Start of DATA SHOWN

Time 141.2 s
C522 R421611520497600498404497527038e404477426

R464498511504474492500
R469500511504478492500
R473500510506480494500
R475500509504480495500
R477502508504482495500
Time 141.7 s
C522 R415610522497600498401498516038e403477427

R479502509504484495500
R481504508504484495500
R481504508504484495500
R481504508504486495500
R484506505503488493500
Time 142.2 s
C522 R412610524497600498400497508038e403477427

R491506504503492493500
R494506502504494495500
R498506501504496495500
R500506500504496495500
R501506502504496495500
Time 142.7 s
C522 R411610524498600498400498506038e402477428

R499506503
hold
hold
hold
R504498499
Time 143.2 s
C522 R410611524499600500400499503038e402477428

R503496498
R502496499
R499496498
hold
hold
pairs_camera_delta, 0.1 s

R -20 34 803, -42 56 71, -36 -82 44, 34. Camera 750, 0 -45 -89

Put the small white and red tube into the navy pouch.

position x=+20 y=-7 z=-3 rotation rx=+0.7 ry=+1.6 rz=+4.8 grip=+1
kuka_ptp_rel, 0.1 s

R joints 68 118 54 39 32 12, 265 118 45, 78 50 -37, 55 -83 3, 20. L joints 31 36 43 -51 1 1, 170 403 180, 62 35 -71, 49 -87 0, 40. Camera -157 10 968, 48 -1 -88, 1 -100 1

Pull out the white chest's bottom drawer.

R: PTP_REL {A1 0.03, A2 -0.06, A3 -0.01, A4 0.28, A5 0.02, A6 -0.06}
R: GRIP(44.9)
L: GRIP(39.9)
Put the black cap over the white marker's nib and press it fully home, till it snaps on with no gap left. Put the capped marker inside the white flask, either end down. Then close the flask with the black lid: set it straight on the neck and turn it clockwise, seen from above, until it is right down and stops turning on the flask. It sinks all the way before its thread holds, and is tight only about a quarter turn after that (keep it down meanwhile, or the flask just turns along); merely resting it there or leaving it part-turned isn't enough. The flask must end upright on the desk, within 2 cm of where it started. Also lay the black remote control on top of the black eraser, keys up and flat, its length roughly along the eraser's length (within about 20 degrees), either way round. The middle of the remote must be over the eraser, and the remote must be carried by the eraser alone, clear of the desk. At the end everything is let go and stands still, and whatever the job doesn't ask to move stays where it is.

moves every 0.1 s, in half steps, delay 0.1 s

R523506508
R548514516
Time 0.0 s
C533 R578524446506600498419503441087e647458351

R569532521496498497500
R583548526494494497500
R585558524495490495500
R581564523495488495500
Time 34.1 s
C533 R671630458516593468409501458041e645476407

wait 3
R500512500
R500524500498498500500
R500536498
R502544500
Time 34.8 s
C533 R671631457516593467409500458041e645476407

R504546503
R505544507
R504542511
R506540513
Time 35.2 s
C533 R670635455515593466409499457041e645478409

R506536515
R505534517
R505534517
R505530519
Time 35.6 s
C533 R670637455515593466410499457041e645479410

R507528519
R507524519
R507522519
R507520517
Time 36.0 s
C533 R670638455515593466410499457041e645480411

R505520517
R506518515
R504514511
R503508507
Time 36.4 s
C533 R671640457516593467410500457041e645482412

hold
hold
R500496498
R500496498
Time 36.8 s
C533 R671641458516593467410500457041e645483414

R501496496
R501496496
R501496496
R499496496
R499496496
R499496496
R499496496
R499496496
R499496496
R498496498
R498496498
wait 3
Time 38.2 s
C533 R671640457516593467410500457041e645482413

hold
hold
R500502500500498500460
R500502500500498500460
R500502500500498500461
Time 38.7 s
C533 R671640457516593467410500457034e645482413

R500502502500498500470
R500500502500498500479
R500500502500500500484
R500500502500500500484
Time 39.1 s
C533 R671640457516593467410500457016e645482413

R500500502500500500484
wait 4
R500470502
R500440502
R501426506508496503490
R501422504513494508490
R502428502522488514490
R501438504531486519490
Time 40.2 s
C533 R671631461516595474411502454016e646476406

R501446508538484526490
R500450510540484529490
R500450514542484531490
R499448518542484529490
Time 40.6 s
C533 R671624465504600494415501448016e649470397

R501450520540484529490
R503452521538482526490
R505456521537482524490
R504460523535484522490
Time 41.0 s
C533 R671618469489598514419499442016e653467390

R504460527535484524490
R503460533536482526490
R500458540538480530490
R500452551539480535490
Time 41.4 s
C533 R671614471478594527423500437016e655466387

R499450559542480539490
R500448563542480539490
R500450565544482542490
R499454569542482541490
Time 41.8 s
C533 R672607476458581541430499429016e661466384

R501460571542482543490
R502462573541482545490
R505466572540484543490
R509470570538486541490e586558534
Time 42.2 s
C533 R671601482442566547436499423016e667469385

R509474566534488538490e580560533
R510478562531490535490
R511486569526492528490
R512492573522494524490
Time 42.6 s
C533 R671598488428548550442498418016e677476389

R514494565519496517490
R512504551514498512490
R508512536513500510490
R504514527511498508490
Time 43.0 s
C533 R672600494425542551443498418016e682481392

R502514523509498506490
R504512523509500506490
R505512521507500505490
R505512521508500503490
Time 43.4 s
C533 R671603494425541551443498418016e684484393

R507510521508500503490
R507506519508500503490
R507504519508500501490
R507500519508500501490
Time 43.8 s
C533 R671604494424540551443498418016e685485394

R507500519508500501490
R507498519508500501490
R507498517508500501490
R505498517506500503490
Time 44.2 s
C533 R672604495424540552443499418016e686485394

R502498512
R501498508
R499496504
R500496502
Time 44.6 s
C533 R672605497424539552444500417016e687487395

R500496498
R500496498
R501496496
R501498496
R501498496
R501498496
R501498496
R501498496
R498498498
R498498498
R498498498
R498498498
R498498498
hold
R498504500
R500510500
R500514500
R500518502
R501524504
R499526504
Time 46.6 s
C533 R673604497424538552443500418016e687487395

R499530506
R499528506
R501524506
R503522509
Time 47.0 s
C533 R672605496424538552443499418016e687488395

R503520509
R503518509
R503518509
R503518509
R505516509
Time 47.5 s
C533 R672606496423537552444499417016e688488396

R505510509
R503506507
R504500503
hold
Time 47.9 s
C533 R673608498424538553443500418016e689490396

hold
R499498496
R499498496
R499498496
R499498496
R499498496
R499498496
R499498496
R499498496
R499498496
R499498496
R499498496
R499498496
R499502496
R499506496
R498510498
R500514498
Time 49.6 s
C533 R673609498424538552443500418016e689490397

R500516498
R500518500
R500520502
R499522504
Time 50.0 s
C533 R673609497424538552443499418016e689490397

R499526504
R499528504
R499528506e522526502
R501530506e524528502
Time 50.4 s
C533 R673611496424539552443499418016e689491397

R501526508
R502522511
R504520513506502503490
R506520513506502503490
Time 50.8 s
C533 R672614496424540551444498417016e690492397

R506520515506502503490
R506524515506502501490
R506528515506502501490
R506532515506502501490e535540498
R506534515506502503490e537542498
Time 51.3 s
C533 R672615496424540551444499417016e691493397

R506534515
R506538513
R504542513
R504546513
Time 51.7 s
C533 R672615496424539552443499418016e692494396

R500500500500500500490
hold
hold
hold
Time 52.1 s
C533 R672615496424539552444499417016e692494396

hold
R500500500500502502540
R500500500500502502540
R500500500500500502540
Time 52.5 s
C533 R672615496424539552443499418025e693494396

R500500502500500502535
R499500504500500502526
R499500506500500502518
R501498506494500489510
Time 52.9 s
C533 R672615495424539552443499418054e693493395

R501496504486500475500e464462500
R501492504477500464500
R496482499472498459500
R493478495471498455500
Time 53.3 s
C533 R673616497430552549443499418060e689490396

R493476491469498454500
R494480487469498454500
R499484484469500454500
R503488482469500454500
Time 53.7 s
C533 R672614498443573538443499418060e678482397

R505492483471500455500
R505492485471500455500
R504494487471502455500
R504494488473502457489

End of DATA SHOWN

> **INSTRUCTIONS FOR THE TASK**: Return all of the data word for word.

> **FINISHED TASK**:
Time 141.2 s
C522 R421611520497600498404497527038e404477426

R464498511504474492500
R469500511504478492500
R473500510506480494500
R475500509504480495500
R477502508504482495500
Time 141.7 s
C522 R415610522497600498401498516038e403477427

R479502509504484495500
R481504508504484495500
R481504508504484495500
R481504508504486495500
R484506505503488493500
Time 142.2 s
C522 R412610524497600498400497508038e403477427

R491506504503492493500
R494506502504494495500
R498506501504496495500
R500506500504496495500
R501506502504496495500
Time 142.7 s
C522 R411610524498600498400498506038e402477428

R499506503
hold
hold
hold
R504498499
Time 143.2 s
C522 R410611524499600500400499503038e402477428

R503496498
R502496499
R499496498
hold
hold
pairs_camera_delta, 0.1 s

R -20 34 803, -42 56 71, -36 -82 44, 34. Camera 750, 0 -45 -89

Put the small white and red tube into the navy pouch.

position x=+20 y=-7 z=-3 rotation rx=+0.7 ry=+1.6 rz=+4.8 grip=+1
kuka_ptp_rel, 0.1 s

R joints 68 118 54 39 32 12, 265 118 45, 78 50 -37, 55 -83 3, 20. L joints 31 36 43 -51 1 1, 170 403 180, 62 35 -71, 49 -87 0, 40. Camera -157 10 968, 48 -1 -88, 1 -100 1

Pull out the white chest's bottom drawer.

R: PTP_REL {A1 0.03, A2 -0.06, A3 -0.01, A4 0.28, A5 0.02, A6 -0.06}
R: GRIP(44.9)
L: GRIP(39.9)
Put the black cap over the white marker's nib and press it fully home, till it snaps on with no gap left. Put the capped marker inside the white flask, either end down. Then close the flask with the black lid: set it straight on the neck and turn it clockwise, seen from above, until it is right down and stops turning on the flask. It sinks all the way before its thread holds, and is tight only about a quarter turn after that (keep it down meanwhile, or the flask just turns along); merely resting it there or leaving it part-turned isn't enough. The flask must end upright on the desk, within 2 cm of where it started. Also lay the black remote control on top of the black eraser, keys up and flat, its length roughly along the eraser's length (within about 20 degrees), either way round. The middle of the remote must be over the eraser, and the remote must be carried by the eraser alone, clear of the desk. At the end everything is let go and stands still, and whatever the job doesn't ask to move stays where it is.

moves every 0.1 s, in half steps, delay 0.1 s

R523506508
R548514516
Time 0.0 s
C533 R578524446506600498419503441087e647458351

R569532521496498497500
R583548526494494497500
R585558524495490495500
R581564523495488495500
Time 34.1 s
C533 R671630458516593468409501458041e645476407

wait 3
R500512500
R500524500498498500500
R500536498
R502544500
Time 34.8 s
C533 R671631457516593467409500458041e645476407

R504546503
R505544507
R504542511
R506540513
Time 35.2 s
C533 R670635455515593466409499457041e645478409

R506536515
R505534517
R505534517
R505530519
Time 35.6 s
C533 R670637455515593466410499457041e645479410

R507528519
R507524519
R507522519
R507520517
Time 36.0 s
C533 R670638455515593466410499457041e645480411

R505520517
R506518515
R504514511
R503508507
Time 36.4 s
C533 R671640457516593467410500457041e645482412

hold
hold
R500496498
R500496498
Time 36.8 s
C533 R671641458516593467410500457041e645483414

R501496496
R501496496
R501496496
R499496496
R499496496
R499496496
R499496496
R499496496
R499496496
R498496498
R498496498
wait 3
Time 38.2 s
C533 R671640457516593467410500457041e645482413

hold
hold
R500502500500498500460
R500502500500498500460
R500502500500498500461
Time 38.7 s
C533 R671640457516593467410500457034e645482413

R500502502500498500470
R500500502500498500479
R500500502500500500484
R500500502500500500484
Time 39.1 s
C533 R671640457516593467410500457016e645482413

R500500502500500500484
wait 4
R500470502
R500440502
R501426506508496503490
R501422504513494508490
R502428502522488514490
R501438504531486519490
Time 40.2 s
C533 R671631461516595474411502454016e646476406

R501446508538484526490
R500450510540484529490
R500450514542484531490
R499448518542484529490
Time 40.6 s
C533 R671624465504600494415501448016e649470397

R501450520540484529490
R503452521538482526490
R505456521537482524490
R504460523535484522490
Time 41.0 s
C533 R671618469489598514419499442016e653467390

R504460527535484524490
R503460533536482526490
R500458540538480530490
R500452551539480535490
Time 41.4 s
C533 R671614471478594527423500437016e655466387

R499450559542480539490
R500448563542480539490
R500450565544482542490
R499454569542482541490
Time 41.8 s
C533 R672607476458581541430499429016e661466384

R501460571542482543490
R502462573541482545490
R505466572540484543490
R509470570538486541490e586558534
Time 42.2 s
C533 R671601482442566547436499423016e667469385

R509474566534488538490e580560533
R510478562531490535490
R511486569526492528490
R512492573522494524490
Time 42.6 s
C533 R671598488428548550442498418016e677476389

R514494565519496517490
R512504551514498512490
R508512536513500510490
R504514527511498508490
Time 43.0 s
C533 R672600494425542551443498418016e682481392

R502514523509498506490
R504512523509500506490
R505512521507500505490
R505512521508500503490
Time 43.4 s
C533 R671603494425541551443498418016e684484393

R507510521508500503490
R507506519508500503490
R507504519508500501490
R507500519508500501490
Time 43.8 s
C533 R671604494424540551443498418016e685485394

R507500519508500501490
R507498519508500501490
R507498517508500501490
R505498517506500503490
Time 44.2 s
C533 R672604495424540552443499418016e686485394

R502498512
R501498508
R499496504
R500496502
Time 44.6 s
C533 R672605497424539552444500417016e687487395

R500496498
R500496498
R501496496
R501498496
R501498496
R501498496
R501498496
R501498496
R498498498
R498498498
R498498498
R498498498
R498498498
hold
R498504500
R500510500
R500514500
R500518502
R501524504
R499526504
Time 46.6 s
C533 R673604497424538552443500418016e687487395

R499530506
R499528506
R501524506
R503522509
Time 47.0 s
C533 R672605496424538552443499418016e687488395

R503520509
R503518509
R503518509
R503518509
R505516509
Time 47.5 s
C533 R672606496423537552444499417016e688488396

R505510509
R503506507
R504500503
hold
Time 47.9 s
C533 R673608498424538553443500418016e689490396

hold
R499498496
R499498496
R499498496
R499498496
R499498496
R499498496
R499498496
R499498496
R499498496
R499498496
R499498496
R499498496
R499502496
R499506496
R498510498
R500514498
Time 49.6 s
C533 R673609498424538552443500418016e689490397

R500516498
R500518500
R500520502
R499522504
Time 50.0 s
C533 R673609497424538552443499418016e689490397

R499526504
R499528504
R499528506e522526502
R501530506e524528502
Time 50.4 s
C533 R673611496424539552443499418016e689491397

R501526508
R502522511
R504520513506502503490
R506520513506502503490
Time 50.8 s
C533 R672614496424540551444498417016e690492397

R506520515506502503490
R506524515506502501490
R506528515506502501490
R506532515506502501490e535540498
R506534515506502503490e537542498
Time 51.3 s
C533 R672615496424540551444499417016e691493397

R506534515
R506538513
R504542513
R504546513
Time 51.7 s
C533 R672615496424539552443499418016e692494396

R500500500500500500490
hold
hold
hold
Time 52.1 s
C533 R672615496424539552444499417016e692494396

hold
R500500500500502502540
R500500500500502502540
R500500500500500502540
Time 52.5 s
C533 R672615496424539552443499418025e693494396

R500500502500500502535
R499500504500500502526
R499500506500500502518
R501498506494500489510
Time 52.9 s
C533 R672615495424539552443499418054e693493395

R501496504486500475500e464462500
R501492504477500464500
R496482499472498459500
R493478495471498455500
Time 53.3 s
C533 R673616497430552549443499418060e689490396

R493476491469498454500
R494480487469498454500
R499484484469500454500
R503488482469500454500
Time 53.7 s
C533 R672614498443573538443499418060e678482397

R505492483471500455500
R505492485471500455500
R504494487471502455500
R504494488473502457489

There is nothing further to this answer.